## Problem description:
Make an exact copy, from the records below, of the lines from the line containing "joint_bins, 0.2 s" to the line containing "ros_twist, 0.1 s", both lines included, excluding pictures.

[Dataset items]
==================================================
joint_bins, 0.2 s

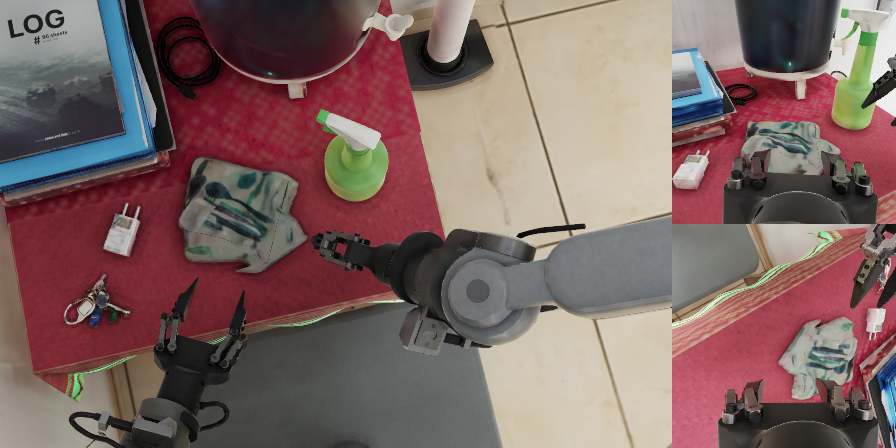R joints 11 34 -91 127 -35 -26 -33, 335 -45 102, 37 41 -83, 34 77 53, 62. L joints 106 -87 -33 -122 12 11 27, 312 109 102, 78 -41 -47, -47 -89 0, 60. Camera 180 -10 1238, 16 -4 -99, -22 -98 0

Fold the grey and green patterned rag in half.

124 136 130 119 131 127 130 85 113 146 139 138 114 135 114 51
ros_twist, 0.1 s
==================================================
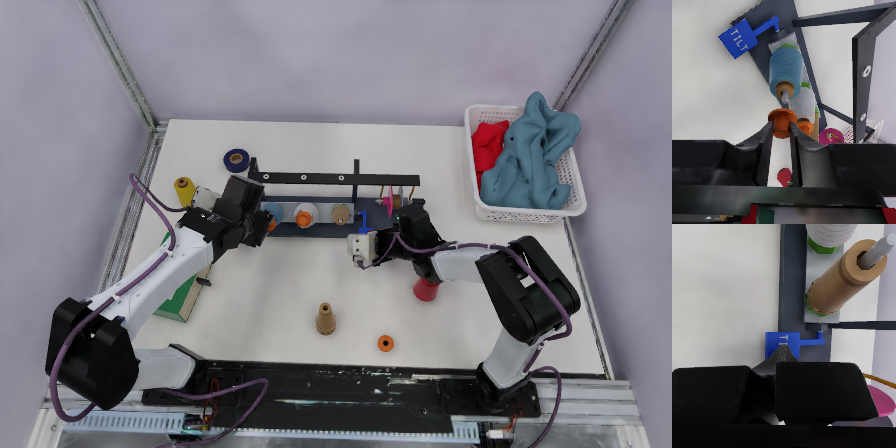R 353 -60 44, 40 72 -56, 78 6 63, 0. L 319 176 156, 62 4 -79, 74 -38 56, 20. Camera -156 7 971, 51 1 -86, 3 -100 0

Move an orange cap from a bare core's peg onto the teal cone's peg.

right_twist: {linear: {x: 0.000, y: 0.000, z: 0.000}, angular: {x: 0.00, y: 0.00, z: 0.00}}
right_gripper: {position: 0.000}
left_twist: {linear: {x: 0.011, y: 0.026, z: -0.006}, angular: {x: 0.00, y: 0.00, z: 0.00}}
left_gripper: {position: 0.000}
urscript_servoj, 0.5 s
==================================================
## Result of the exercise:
joint_bins, 0.2 s

R joints 11 34 -91 127 -35 -26 -33, 335 -45 102, 37 41 -83, 34 77 53, 62. L joints 106 -87 -33 -122 12 11 27, 312 109 102, 78 -41 -47, -47 -89 0, 60. Camera 180 -10 1238, 16 -4 -99, -22 -98 0

Fold the grey and green patterned rag in half.

124 136 130 119 131 127 130 85 113 146 139 138 114 135 114 51
ros_twist, 0.1 s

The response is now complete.